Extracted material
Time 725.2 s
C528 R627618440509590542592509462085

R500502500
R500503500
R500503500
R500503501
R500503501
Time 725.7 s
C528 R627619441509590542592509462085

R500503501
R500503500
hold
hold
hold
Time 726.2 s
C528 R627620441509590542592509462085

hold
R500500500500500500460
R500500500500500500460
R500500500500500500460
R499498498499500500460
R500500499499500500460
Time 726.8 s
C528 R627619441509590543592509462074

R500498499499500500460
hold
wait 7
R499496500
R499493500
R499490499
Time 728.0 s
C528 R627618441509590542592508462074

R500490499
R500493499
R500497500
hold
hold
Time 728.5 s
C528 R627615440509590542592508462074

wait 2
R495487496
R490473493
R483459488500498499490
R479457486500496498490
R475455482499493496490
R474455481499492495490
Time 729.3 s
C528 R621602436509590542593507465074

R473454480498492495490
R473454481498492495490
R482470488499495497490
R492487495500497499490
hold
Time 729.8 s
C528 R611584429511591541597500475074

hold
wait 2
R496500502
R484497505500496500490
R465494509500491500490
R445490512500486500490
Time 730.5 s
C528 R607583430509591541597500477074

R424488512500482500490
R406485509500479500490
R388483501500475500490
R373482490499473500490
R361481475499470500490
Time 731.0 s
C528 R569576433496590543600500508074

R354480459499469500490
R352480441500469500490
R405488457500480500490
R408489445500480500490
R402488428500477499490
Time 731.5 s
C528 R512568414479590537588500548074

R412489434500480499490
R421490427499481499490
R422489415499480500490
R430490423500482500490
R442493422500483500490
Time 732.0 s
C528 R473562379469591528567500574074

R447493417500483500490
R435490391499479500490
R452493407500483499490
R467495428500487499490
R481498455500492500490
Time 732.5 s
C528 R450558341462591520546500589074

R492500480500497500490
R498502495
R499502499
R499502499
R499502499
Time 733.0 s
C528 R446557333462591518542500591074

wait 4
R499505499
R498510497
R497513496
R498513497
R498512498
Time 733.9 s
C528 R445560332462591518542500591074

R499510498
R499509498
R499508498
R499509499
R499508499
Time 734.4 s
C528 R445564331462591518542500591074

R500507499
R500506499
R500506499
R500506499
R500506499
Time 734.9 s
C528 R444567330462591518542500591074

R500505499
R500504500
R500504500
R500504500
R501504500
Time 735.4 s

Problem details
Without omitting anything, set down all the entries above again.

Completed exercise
Time 725.2 s
C528 R627618440509590542592509462085

R500502500
R500503500
R500503500
R500503501
R500503501
Time 725.7 s
C528 R627619441509590542592509462085

R500503501
R500503500
hold
hold
hold
Time 726.2 s
C528 R627620441509590542592509462085

hold
R500500500500500500460
R500500500500500500460
R500500500500500500460
R499498498499500500460
R500500499499500500460
Time 726.8 s
C528 R627619441509590543592509462074

R500498499499500500460
hold
wait 7
R499496500
R499493500
R499490499
Time 728.0 s
C528 R627618441509590542592508462074

R500490499
R500493499
R500497500
hold
hold
Time 728.5 s
C528 R627615440509590542592508462074

wait 2
R495487496
R490473493
R483459488500498499490
R479457486500496498490
R475455482499493496490
R474455481499492495490
Time 729.3 s
C528 R621602436509590542593507465074

R473454480498492495490
R473454481498492495490
R482470488499495497490
R492487495500497499490
hold
Time 729.8 s
C528 R611584429511591541597500475074

hold
wait 2
R496500502
R484497505500496500490
R465494509500491500490
R445490512500486500490
Time 730.5 s
C528 R607583430509591541597500477074

R424488512500482500490
R406485509500479500490
R388483501500475500490
R373482490499473500490
R361481475499470500490
Time 731.0 s
C528 R569576433496590543600500508074

R354480459499469500490
R352480441500469500490
R405488457500480500490
R408489445500480500490
R402488428500477499490
Time 731.5 s
C528 R512568414479590537588500548074

R412489434500480499490
R421490427499481499490
R422489415499480500490
R430490423500482500490
R442493422500483500490
Time 732.0 s
C528 R473562379469591528567500574074

R447493417500483500490
R435490391499479500490
R452493407500483499490
R467495428500487499490
R481498455500492500490
Time 732.5 s
C528 R450558341462591520546500589074

R492500480500497500490
R498502495
R499502499
R499502499
R499502499
Time 733.0 s
C528 R446557333462591518542500591074

wait 4
R499505499
R498510497
R497513496
R498513497
R498512498
Time 733.9 s
C528 R445560332462591518542500591074

R499510498
R499509498
R499508498
R499509499
R499508499
Time 734.4 s
C528 R445564331462591518542500591074

R500507499
R500506499
R500506499
R500506499
R500506499
Time 734.9 s
C528 R444567330462591518542500591074

R500505499
R500504500
R500504500
R500504500
R501504500
Time 735.4 s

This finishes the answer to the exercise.